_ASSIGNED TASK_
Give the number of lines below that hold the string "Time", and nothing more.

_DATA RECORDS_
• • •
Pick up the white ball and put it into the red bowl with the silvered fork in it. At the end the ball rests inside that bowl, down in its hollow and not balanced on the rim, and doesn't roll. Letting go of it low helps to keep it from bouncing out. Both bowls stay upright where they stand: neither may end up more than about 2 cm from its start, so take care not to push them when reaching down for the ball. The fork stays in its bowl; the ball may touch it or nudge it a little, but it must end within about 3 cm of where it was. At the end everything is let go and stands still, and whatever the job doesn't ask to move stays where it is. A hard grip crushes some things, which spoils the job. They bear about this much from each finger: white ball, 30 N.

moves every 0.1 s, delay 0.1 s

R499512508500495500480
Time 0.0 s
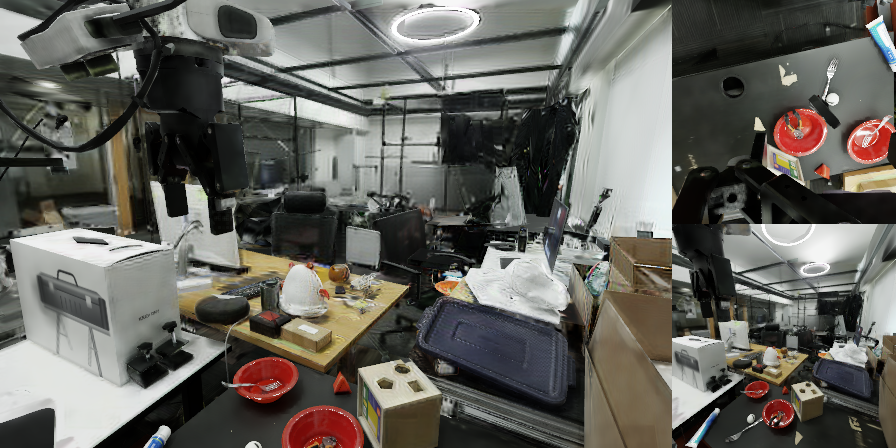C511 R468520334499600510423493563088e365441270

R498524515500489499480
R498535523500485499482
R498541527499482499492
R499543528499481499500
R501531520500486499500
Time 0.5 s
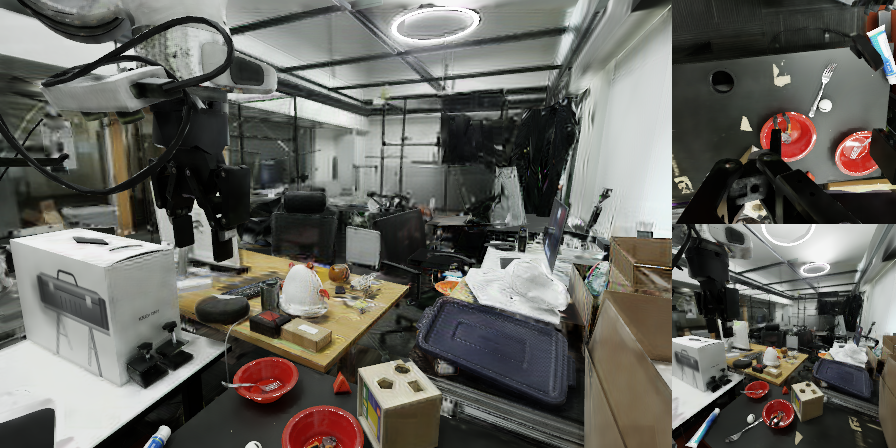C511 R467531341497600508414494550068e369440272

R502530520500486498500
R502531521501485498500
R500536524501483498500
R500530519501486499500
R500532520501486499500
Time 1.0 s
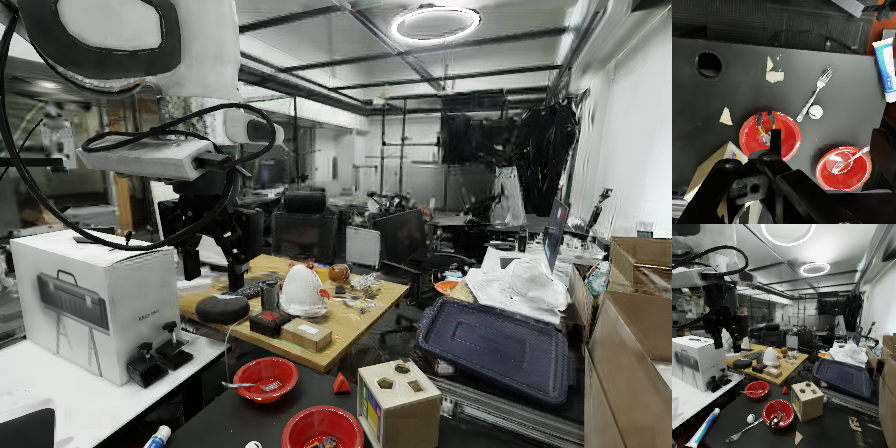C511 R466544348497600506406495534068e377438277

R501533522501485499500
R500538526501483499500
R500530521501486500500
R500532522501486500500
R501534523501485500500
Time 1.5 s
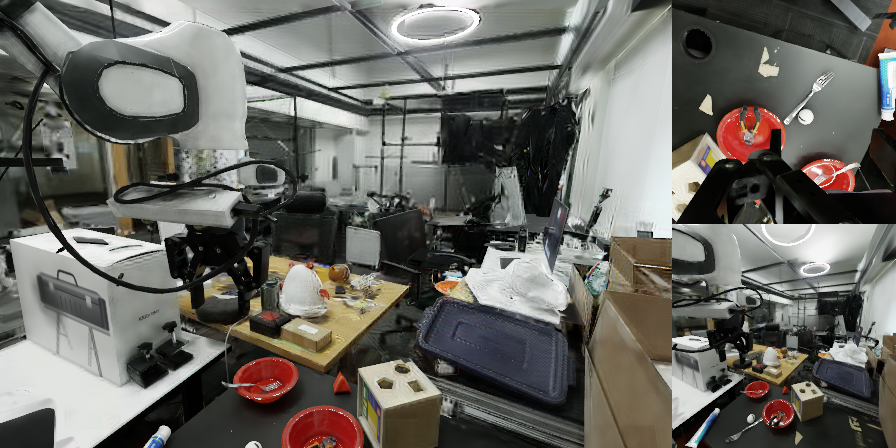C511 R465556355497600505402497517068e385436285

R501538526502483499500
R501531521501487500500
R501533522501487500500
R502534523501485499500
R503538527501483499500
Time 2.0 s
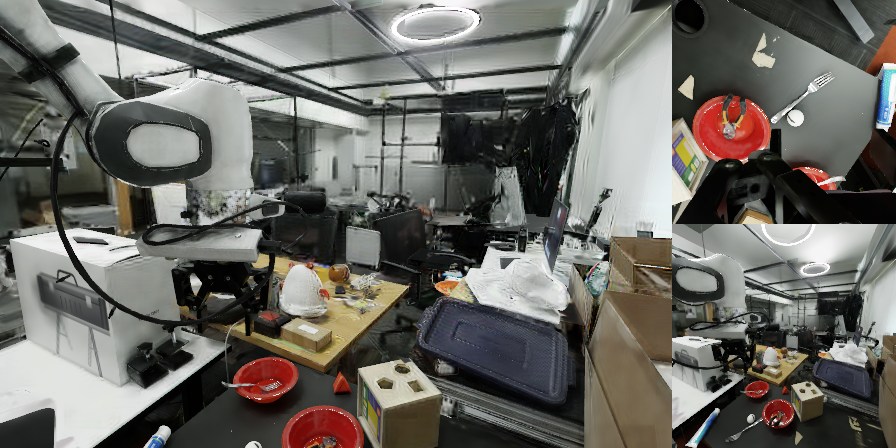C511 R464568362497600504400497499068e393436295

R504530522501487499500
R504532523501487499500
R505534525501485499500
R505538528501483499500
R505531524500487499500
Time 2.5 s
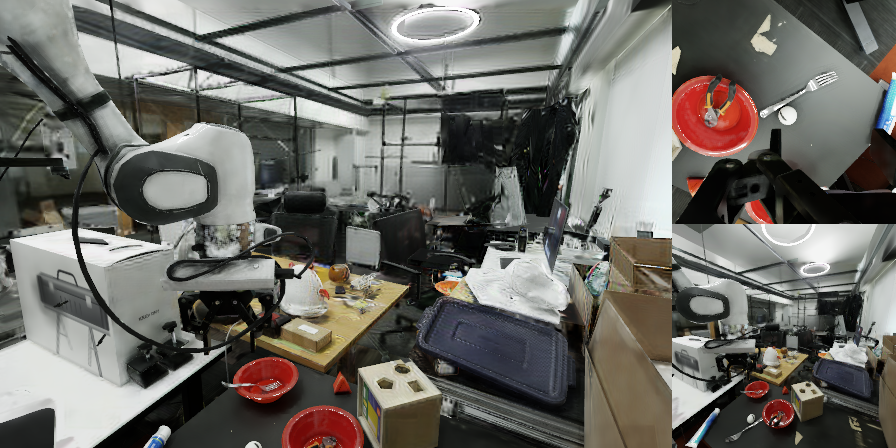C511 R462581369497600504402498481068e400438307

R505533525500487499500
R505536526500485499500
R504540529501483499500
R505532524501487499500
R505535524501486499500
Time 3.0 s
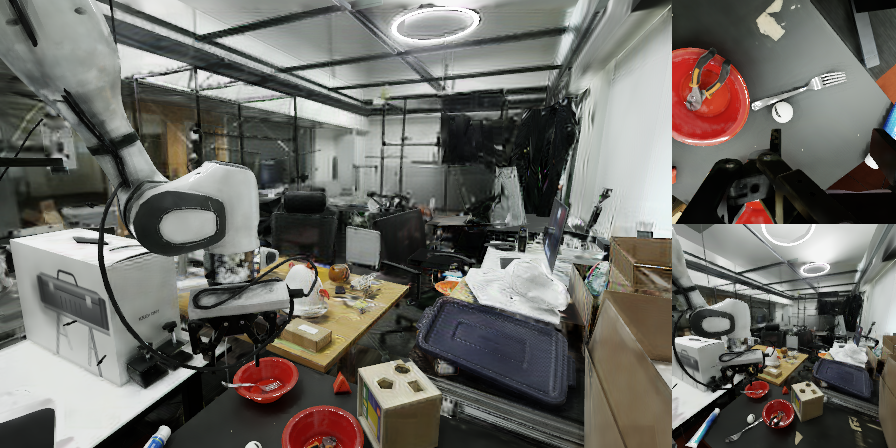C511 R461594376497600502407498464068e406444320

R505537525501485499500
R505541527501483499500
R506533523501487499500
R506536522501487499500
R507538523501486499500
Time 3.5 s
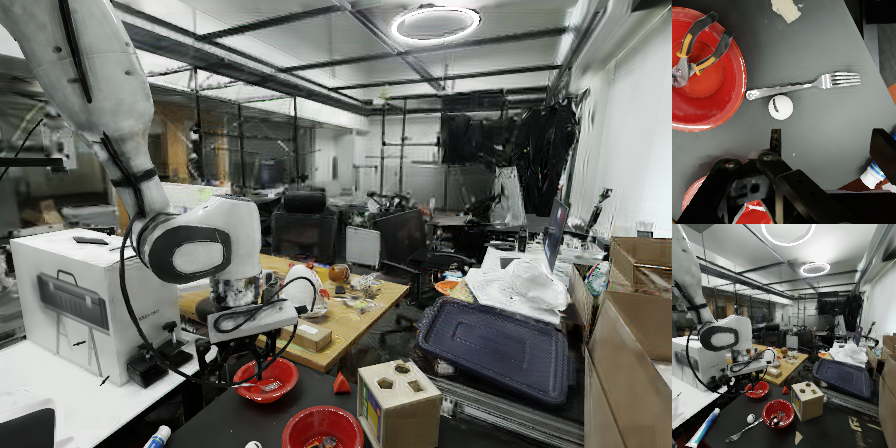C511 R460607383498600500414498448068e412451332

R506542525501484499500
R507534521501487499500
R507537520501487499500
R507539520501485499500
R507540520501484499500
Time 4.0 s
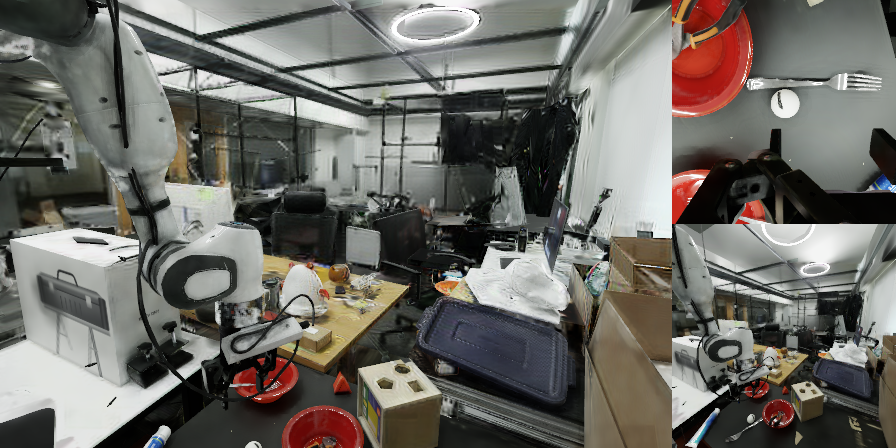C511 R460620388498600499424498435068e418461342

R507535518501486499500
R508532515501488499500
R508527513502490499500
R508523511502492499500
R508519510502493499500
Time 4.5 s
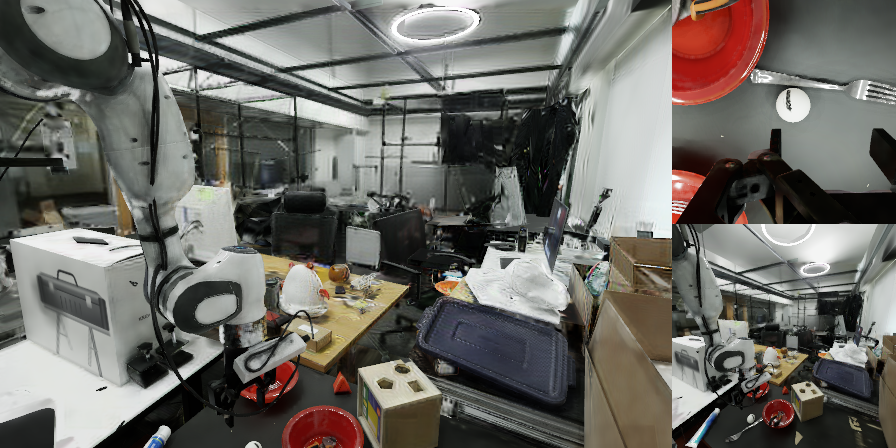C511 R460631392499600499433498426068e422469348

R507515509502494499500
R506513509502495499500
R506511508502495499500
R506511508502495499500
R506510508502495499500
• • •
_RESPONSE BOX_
10